Or try with a sample dataset:

A Q-Q plot (quantile-quantile plot) is a graphical method for comparing the distribution of a dataset against a theoretical reference distribution — most commonly the normal (Gaussian) distribution. The plot places the theoretical quantiles of the reference distribution on the x-axis and the corresponding sample quantiles from your data on the y-axis. If the data follows the theoretical distribution, the points fall along a straight diagonal reference line. Deviations from this line reveal exactly how and where the distributions differ.
The shape of the deviation tells you what kind of departure from normality you have. An S-curve (points curving above the line at both ends) signals heavy tails — more extreme values than a normal distribution would predict, common in financial returns or test scores. A convex curve (points bowing above the line on the right) indicates right skew — a long upper tail typical of income, wealth, and population data. Points that follow the line perfectly until they step sideways at the extremes indicate a bimodal distribution with two separate sub-populations. This visual diagnostic is far more informative than a single p-value from a normality test, which can reject normality for trivial deviations in large samples or fail to detect real departures in small ones.
Q-Q plots are widely used in statistics (checking whether regression residuals are normally distributed before reporting t-tests and F-tests), quality control (verifying that manufacturing measurements follow a specified distribution), finance (examining whether log-returns have heavier tails than normal — they almost always do), and scientific research (checking assumptions before applying parametric tests). They can also compare a sample against any reference: log-normal, exponential, uniform, or even another empirical dataset.
| Pattern on the Q-Q plot | What it means |
|---|---|
| Points on the diagonal line | Data follows the reference distribution closely |
| S-curve (both ends bow away) | Heavy tails — more extreme values than expected |
| Inverted S-curve | Light tails — fewer extreme values than expected |
| Convex curve (bows up on right) | Right skew — long upper tail, most values are small |
| Concave curve (bows down on left) | Left skew — long lower tail, most values are large |
| Points follow line then step right | Bimodal or mixture distribution |
| Single outlier point far off the line | Individual extreme observation worth investigating |
| 95% confidence band | Region where points are expected if data is truly normal |
| Scenario | What to type |
|---|---|
| Normality check | Q-Q plot of residuals against normal distribution with 95% confidence band |
| Skew detection | Q-Q plot of income values, also try log-normal reference |
| Compare distributions | Q-Q plot comparing the sample against normal, t(5), and log-normal — which fits best? |
| Multiple groups | Q-Q plots for each department's salary separately, 2x3 grid |
| Two-sample Q-Q | two-sample Q-Q plot comparing treatment vs control group outcomes |
Use the Residual Plot Generator to run the full suite of regression diagnostic plots including residuals vs fitted, scale-location, and leverage — the Q-Q plot is one panel of the full diagnostic. Use the Density Plot Generator to show the continuous distribution shape of your data visually rather than as a quantile comparison. Use the AI Histogram Generator to display the raw distribution as bins with an optional normal curve overlay for audiences less familiar with Q-Q plots.
How do I read a Q-Q plot if I'm not familiar with quantiles? Think of it this way: the x-axis asks "where would this data point be if it came from a perfect normal distribution?" and the y-axis shows "where the data point actually is." When both agree, the point sits on the diagonal line. A point above the line means the actual value is higher than expected; below the line means it's lower. The further the points stray from the line, the more the distribution differs from normal.

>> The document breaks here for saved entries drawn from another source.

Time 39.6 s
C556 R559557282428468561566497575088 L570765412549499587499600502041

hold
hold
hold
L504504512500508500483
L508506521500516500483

My points follow the line in the middle but curve away at the ends — is that normal? Some departure at the extreme tails is expected and acceptable in most datasets, especially with fewer than ~50 observations. A 95% confidence band (ask the AI to add one) helps you distinguish expected sampling variability from genuine departures. If many points fall outside the band, the normality assumption is likely violated.
Can I compare my data against a distribution other than normal? Yes — ask for a Q-Q plot against "exponential", "log-normal", "uniform", "t distribution with 5 degrees of freedom", or any distribution supported by scipy. This is useful when you have reason to believe your data follows a specific non-normal distribution and want to verify.
What's the difference between a Q-Q plot and a normality test like Shapiro-Wilk? A normality test produces a single p-value that says "reject" or "don't reject" normality at a threshold. A Q-Q plot shows where and how the distribution deviates — whether it's the tails, the center, a skew, or a bimodal split. For large samples, Shapiro-Wilk will reject normality even for trivially small deviations; the Q-Q plot lets you judge whether the departure is practically meaningful.
Can I make a two-sample Q-Q plot to compare two groups directly? Yes — ask for a "two-sample Q-Q plot" of two columns or two filtered groups. Instead of comparing against a theoretical distribution, the x-axis shows quantiles of one group and the y-axis shows quantiles of the other. Points on the diagonal mean the two distributions are identical; deviations show where and how they differ.